On Jun 17, 2017 15:07, "Maria Hakonen" <maria.hakonen at gmail.com> wrote:

Hi,

Many thanks for your answers! This clarified the matter for me.

However, instead of calculating coherence in sensor space, I would like to
calculate coherence in source space (i.e. I would need to get coherence
between each vertex from the first dataset and their counterparts from the
second dataset). Therefore, I have applied inverse operator for each epoch
of condition 1 and condition 2:

stcs1 = apply_inverse_epochs(epochs1, inverse_operator1, lambda2, method,
                            pick_ori="normal")
stcs2 = apply_inverse_epochs(epochs2, inverse_operator2, lambda2, method,
                            pick_ori="normal")

This gives me a list of 160 stcs that are as follows:
stcs1[0]
Out[25]: <SourceEstimate  |  20482 vertices, subject : ah, tmin :
-99.9936018905 (ms), tmax : 2899.81445482 (ms), tstep : 0.833280015754
(ms), data size : 20482 x 3601>

Then, I could combine these two list of stcs and give the resulting list as
an argument to mne.connectivity.spectral_connectivity:
coh, freqs, times, n_epochs, n_tapers = spectral_connectivity(
    stcs, method='coh', mode='fourier', indices=indices,
    sfreq=sfreq, fmin=fmin, fmax=fmax, faverage=True, n_jobs=1)

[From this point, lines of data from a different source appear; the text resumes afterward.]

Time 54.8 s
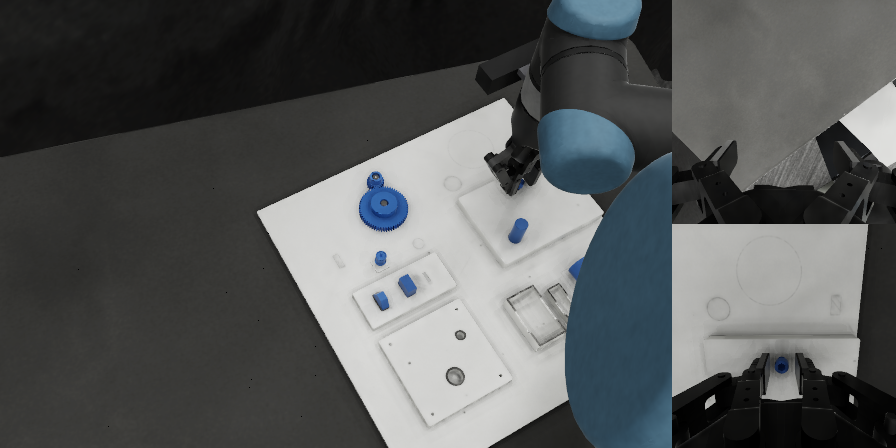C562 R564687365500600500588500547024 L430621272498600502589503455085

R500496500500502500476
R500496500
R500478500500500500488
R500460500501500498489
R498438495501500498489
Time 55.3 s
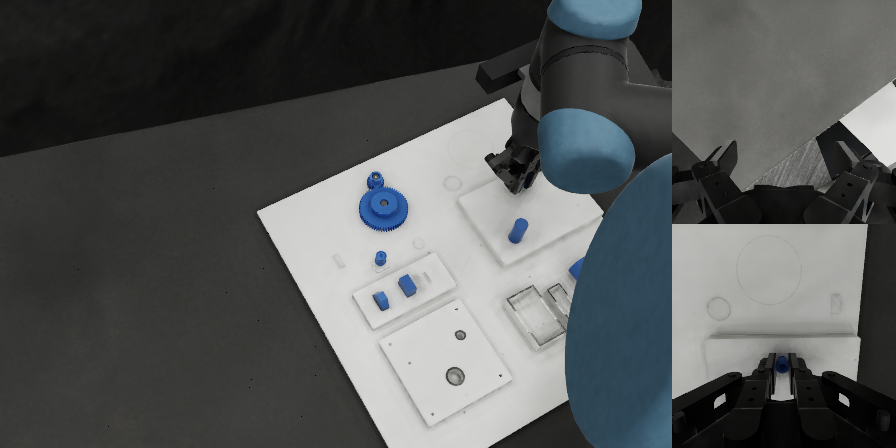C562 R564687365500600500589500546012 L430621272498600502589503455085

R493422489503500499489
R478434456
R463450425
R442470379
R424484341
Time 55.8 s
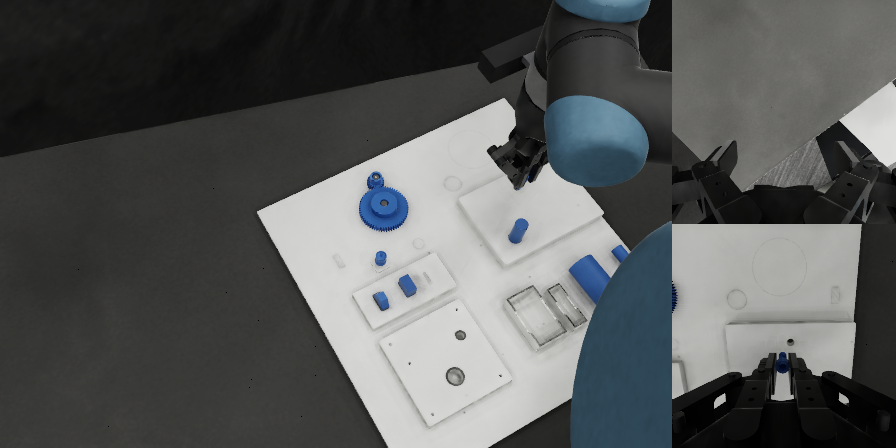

However, I would need to estimate coherence between each vertex from the
first dataset and each vertex in the second dataset. As far as I
understand, “indices” can only determine the vertices between which to
compute coherence within a dataset but not between two datasets.

The documentation says:

"By default, the connectivity between all signals is computed (only
connections corresponding to the lower-triangular part of the connectivity
matrix). If one is only interested in the connectivity between some
signals, the “indices” parameter can be used. For example, to compute the
connectivity between the signal with index 0 and signals “2, 3, 4” (a total
of 3 connections) one can use the following:

indices = (np.array([0, 0, 0]),    # row indices
           np.array([2, 3, 4]))    # col indices

con_flat = spectral_connectivity(data, method='coh',
                                 indices=indices, ...)"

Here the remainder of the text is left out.